The Greensboro City Council voted Tuesday to issue a formal apology for the massacre that left five dead at the hands of neo-Nazis and the Ku Klux Klan 41 years ago.

The passage of the resolution, which was approved by a council vote of 7-2, means that the city will acknowledge that the police department failed to act on information it had about violent acts the Nazi Party and the Ku Klux Klan planned to commit in a low-income community during a “Death to Klan Rally” on Nov. 3, 1979, organized by Communist Workers Party activists.

The resolution also dictates that the city will dedicate a scholarship in memory of the victims of the Greensboro Massacre. In addition, it includes an apology to the families, victims and the Morningside Homes community for the violence and absence of police action.
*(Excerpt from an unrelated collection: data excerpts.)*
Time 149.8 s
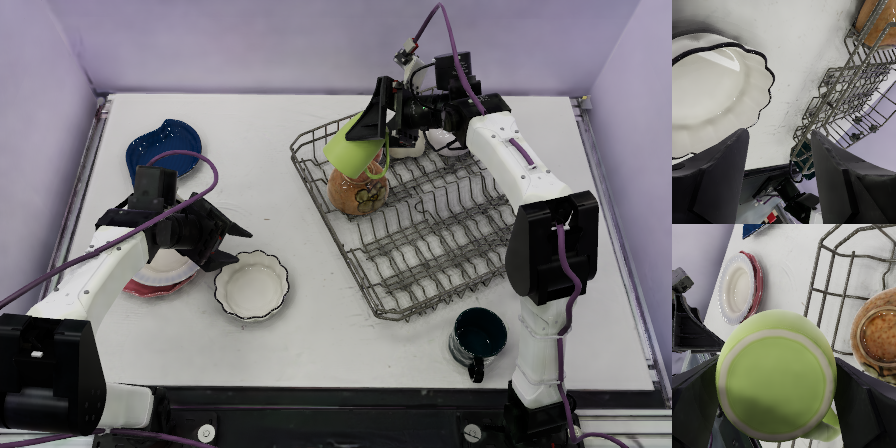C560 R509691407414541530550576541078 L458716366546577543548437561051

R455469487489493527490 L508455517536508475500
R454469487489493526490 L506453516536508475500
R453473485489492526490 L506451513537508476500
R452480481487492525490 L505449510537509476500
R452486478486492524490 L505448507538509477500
The resolution includes an apology for: “The failure of any government action to effectively overcome the hate that precipitated the violence, to embrace the sorrow that resulted from the violence and to reconcile all the vestiges of those heinous events in the years subsequent to 1979.”
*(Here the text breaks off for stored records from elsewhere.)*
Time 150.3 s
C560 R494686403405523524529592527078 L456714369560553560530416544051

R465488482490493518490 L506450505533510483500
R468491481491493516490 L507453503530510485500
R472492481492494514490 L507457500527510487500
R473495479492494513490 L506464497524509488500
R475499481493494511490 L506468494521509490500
Anti-KKK demonstrators walk along Pennsylvania Avenue NW (towards the White House) during a protest, Washington DC, November 27, 1982. Several people carry signs that reads, in part, ‘Stop the KKK,’ while a banner reads, in part, ‘…Greensboro, Five Militants Murdered by KKK/Nazis, Never Again!’ (Photo by Ann E. Zelle/Getty Images)

Before the planned protest could begin, at about 11:20 on that deadly morning, a caravan of cars carrying Klansmen and neo-Nazis arrived at the Greensboro housing project where the anti-racist protesters were setting up to begin their procession. The heavily armed Klan-Nazi interlopers came prepared to disrupt the demonstration and do more, and within less than two minutes after pulling up in their cars they would mortally wound five people and leave seven injured.

Edward Dawson, an informant for the Greensboro Police who helped plan the massacre, notified the department of the details of the white supremacists’ deadly intentions beforehand. Bernard Butkovich, an agent with the Bureau of Alcohol, Tobacco and Firearms who was undercover with the local Nazi party, also supplied some of the weapons used at the massacre. Ultimately, the tactical squad that was supposed to monitor the march was absent when the Klansmen and neo-Nazis arrived at the apartment complex to provoke a confrontation.

A jury ruled in 1985 that there was no coordination between the Klan, local police and federal government to hurt protesters or disrupt the demonstration.

Six KKK and neo-Nazi members were charged with murder in the deaths of victims Sandra Neely Smith, César Vincente Cauce, William Evan Sampson, Dr. Michael Ronald Nathan, and Dr. James Michael Waller. The white supremacist defendants were acquitted by an all-white jury in 1980. Some four years later in 1984 nine defendants would be acquitted by another all-white jury on federal charges in the case.

Mayor Nancy Vaughan said Friday that the resolution began to take form in December when faith and civil rights leaders began contacting city council members to request an apology for after the 40th anniversary of the massacre.

The “Morningside Homes Memorial Scholarship” will be awarded to five graduates of Dudley High School each year, in honor of the five victims of the massacre.

Although the city has informally apologized for the massacre in the past, this is the most thoroughly vetted and first formal apology ever issued.